Safety latch of bending press

Technical Field

The present invention relates to a press brake system. And in particular to a safety latch assembly for a press brake die.

Background

Metal forming on sheet metal usually uses in combination a metal forming press which consists of two forming assemblies which are pressed against each other by the press. These two operative components are typically an upper ram assembly consisting of heavy metal rams, a die holder clamping and securing a forming die which is driven downwardly by a clamping system into a stable forming die mounted on a lower bed assembly to secure the lower die in place while metal forming is being performed. Both the upper and lower sides of the forming operation contain tool holders designed to act as a mechanism to secure the forming die, or in some cases, the lower tool acts as its own forming die. Both tool holders can be locked into a stable, fixed position by some type of tool clamping mechanism. The lower die remains stable in its support and does not create a safety hazard when the clamping mechanism is released. However, when the clamping is removed, the upper mould is subject to the force of gravity and has subsequently been the subject of safety measures to ensure that the risk of falling is relieved by the design of the upper tool holder and the tools held by the holder.

Over the years, tool holders have evolved in different ways, and current tool holder sets are designed to secure a mold according to the tongue type on the mold, commonly referred to as the us standard, new standard, or european standard. Other styles of different names used throughout the world are not excluded from remaining unnamed. These tool holders often incorporate safety standards in their design to help prevent the upper mold from falling freely and creating a safety hazard as much as possible (the figures of these various mold bases are not provided). The current standard security function most commonly used by tool holder manufacturers is a security channel (or pair of security channels) along the horizontal length of the upper tool holder. The safety channel engages a safety latch that latches the upper mold when the clamping system of the upper tool holder is released to prevent the tool from falling.

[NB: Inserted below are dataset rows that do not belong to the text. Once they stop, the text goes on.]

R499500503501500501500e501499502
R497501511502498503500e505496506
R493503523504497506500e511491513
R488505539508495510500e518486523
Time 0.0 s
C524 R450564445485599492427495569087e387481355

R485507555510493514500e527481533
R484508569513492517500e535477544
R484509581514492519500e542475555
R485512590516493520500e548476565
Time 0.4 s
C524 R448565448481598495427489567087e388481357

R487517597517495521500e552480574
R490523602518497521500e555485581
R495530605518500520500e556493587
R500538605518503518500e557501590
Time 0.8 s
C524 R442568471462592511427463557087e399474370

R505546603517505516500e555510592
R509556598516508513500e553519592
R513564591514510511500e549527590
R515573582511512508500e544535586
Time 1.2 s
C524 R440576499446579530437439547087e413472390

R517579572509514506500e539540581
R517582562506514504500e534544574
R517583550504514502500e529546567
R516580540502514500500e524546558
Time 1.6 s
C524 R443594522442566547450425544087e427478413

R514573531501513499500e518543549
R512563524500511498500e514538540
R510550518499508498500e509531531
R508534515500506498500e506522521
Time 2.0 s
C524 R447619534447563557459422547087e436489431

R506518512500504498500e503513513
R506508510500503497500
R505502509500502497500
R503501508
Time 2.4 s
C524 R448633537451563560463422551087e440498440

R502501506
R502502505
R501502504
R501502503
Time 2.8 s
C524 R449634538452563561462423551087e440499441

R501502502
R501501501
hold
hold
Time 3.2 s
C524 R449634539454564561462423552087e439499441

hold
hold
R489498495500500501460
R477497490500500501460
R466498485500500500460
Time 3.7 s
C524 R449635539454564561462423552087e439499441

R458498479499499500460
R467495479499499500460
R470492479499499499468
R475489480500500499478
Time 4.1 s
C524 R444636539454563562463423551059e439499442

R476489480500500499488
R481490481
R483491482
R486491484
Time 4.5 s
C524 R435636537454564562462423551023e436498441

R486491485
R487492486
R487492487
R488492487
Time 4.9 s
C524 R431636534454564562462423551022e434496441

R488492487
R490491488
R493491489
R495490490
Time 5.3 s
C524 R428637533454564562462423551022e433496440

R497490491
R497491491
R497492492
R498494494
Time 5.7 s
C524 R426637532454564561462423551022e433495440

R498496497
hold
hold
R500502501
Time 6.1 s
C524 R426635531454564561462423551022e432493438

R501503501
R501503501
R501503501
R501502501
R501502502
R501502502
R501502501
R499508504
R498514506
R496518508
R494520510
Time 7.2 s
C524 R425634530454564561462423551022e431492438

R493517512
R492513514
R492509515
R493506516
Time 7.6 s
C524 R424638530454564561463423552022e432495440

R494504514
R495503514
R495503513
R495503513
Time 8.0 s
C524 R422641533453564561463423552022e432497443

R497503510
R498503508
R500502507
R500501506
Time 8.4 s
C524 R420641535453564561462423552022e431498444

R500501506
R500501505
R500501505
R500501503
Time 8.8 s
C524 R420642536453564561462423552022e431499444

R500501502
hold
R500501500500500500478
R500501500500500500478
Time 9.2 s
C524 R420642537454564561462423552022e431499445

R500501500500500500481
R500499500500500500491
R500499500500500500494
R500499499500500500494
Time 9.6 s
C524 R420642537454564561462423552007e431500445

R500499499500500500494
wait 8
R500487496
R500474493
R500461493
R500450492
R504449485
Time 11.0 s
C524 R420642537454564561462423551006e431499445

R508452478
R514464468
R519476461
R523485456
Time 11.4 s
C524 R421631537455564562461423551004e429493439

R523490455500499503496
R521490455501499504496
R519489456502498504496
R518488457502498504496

There are various ways to secure the upper die in the safety channel on the tool holder. Each approach has a unique set of features as well as its inherent potential problems that can affect performance in a positive and negative manner.

A variety of safety designs employ a mechanical link that engages a latch or cam tab that is designed to extend or engage into a safety channel of the upper tool holder. These safety latches are held in place by some type of resilient securing system that is required to be held in place if the press brake loses power or the tool clamping system securing the die in place while forming material is released. It is also generally desirable for the safety latch design to be able to safely remove the upper mold for the intended tool change in the metal forming process. The current state of the art of these safety latch methods does not take into account potential failure aspects of the latch mechanism itself, where the latch components and design are susceptible to environmental hazards or other weaknesses in the latch method design, leading to wear or fracture failure.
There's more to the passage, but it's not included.